The Forgotten Art of Audacity

New releases from U2 and Oasis rewrite their glorious history

By David Sason


"The minute that U2 is a crap band, we're all out of here. And crap isn't measured by sales or even relevance. It's about the sense of adventure. Is it still there? Are you still blowing your own mind? Are you still growing as a musician and as a songwriter?" --Bono, 1998

I'm still kicking myself for missing U2 and Oasis in concert back in June 1997. Driving to the airport, I saw the Popmart tour's 100-foot, McDonald's-spoofing golden arch rising out of Oakland Stadium (now called McAfee Coliseum) and was enthralled. But, $50 was a lot for a 17-year-old a couple of weeks after graduation. I remember the bustling naiveté of that summer fondly, but both bands' new retrospectives show that they'd rather forget the late '90s altogether.

Popmart golden arch

The Popmart tour's golden arch.

U218 Singles spotlights the band's impressive roster of songs the world knows by heart, from the chiming anthem "Pride" to the regurgitated guitar crunch of "Vertigo," but nothing from 1997's Pop, their immersion in electronica and trip-hop textures. U2 seemed bulletproof in the '90s, having successfully gone from holier than thou chest-thumpers to self-mocking ironists while keeping both their philanthropic and artistic integrity intact. The album and tour, announced in a K-Mart under a sign reading "Pop Group," were poised to cement their status as rock's Andy Warhols.

Of course, the entire extravagant undertaking was a critical and commercial flop and the band has since sworn off theatrical multimedia spectacles and musically retreated to more uplifting, echoing guitar-driven anthems, many appearing on U218 Singles. But Pop remains U2's last "new" album, with the band still deviating from successful formulas. Bono was at his lyrical peak, with astonishingly dark explorations of consumerism, fame, faith and the perils of pop culture trash.

And while "Discotheque" is even more ridiculous today, the rolling rocker "Staring at the Sun" is far superior to "Elevation," as is the mournful yet resolute appeal for Irish peace, "Please," a more mature and complex dissertation than the youthfully outraged "Sunday Bloody Sunday."

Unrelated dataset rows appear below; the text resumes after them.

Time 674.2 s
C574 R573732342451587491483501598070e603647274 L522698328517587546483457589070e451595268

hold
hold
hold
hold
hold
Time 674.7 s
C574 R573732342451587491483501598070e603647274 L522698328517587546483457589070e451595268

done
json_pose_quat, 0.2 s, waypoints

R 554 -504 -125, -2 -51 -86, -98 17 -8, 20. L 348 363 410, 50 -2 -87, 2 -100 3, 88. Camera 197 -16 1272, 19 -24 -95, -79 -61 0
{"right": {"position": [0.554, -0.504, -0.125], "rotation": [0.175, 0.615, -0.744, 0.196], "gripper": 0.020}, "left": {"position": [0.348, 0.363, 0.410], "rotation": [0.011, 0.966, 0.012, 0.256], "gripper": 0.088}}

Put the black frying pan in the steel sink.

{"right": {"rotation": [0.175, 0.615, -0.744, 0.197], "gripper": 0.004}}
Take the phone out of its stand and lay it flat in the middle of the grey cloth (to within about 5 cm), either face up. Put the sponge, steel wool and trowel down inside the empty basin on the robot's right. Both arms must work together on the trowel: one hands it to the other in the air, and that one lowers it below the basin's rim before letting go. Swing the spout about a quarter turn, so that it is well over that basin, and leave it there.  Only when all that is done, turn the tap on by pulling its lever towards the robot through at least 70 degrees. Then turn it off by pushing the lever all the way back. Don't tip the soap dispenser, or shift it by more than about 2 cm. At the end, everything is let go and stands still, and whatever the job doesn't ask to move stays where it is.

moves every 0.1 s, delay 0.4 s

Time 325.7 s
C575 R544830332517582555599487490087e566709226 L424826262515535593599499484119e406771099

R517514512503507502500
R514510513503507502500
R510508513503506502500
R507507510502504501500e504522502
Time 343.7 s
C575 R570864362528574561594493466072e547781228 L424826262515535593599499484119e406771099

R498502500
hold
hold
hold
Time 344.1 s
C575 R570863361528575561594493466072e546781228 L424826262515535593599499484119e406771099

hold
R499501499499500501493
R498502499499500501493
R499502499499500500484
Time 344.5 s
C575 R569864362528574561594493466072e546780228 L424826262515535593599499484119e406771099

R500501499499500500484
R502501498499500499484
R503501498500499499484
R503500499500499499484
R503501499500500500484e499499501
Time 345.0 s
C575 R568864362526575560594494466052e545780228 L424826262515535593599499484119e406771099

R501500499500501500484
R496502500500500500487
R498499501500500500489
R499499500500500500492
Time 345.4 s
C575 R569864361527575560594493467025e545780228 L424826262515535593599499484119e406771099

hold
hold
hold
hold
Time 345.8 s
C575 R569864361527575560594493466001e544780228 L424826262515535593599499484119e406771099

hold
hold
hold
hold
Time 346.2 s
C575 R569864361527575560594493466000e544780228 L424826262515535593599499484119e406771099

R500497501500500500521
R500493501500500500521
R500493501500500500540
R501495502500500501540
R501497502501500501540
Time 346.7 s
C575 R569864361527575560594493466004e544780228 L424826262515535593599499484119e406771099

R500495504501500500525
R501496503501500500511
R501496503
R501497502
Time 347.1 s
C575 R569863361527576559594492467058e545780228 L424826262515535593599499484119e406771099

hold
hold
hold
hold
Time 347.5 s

It was poetic justice for many when U2 got trapped in their enormous lemon during a Norway concert that summer, but Popmart's provocative visuals--like an evolutionary chart ending with a shopping cart-wielding homosapien--were endlessly more imaginative than their current show, a Stones-like, guaranteed night o' crowd-pleasers for which $50 can barely get you in. U2's tours now make news for their record-breaking profits (although the Stones recently reclaimed the top spot), a feat undoubtedly contradictory to their incessant reminders they emerged from punk rock. It's ironic that one of U218's two new tracks is an obscure Skids cover with Green Day, considering U2 best embodied this spirit by foregoing punk's commercialization in favor of synthesizers and shtick.

Oasis was a stellar opener to have in '97. The brash British quintet was making headlines as much for their swaggering hard rock as for their hard-partying lifestyle, reminding the "alternative nation" of rock and roll excess. Loudmouthed songwriter Noel Gallagher feuded via the press with Blur, suggested that reluctant rock stars like Eddie Vedder go work in a gas station, and repeatedly crowned Oasis "the best band in the world." Noel and his brother Liam's infighting made them the Davies brothers of my generation in an ongoing bout of the talent vs. the pretty face. Back then, you weren't sure if singer Liam would even show up for a gig until you saw his ennui-ridden unibrow sauntering downstage. But musically, they were at the top of their game.

Then came the third act. Be Here Now was not the masterpiece expected after the one-two punch of Britpop classics. It reeked of forced psychedelia, with Oasis taking their self-professed Beatles succession to heart, even attempting to emulate the utopian vision of "All You Need is Love" with the awful, horn-drenched hit "All Around the World." Suddenly, the John Lennon sunglasses didn't seem so quaint. Although the album was more Dr. Pepper than Sgt. Pepper, their sheer gall was something to behold, especially in an age of ubiquitous anti-rock stars.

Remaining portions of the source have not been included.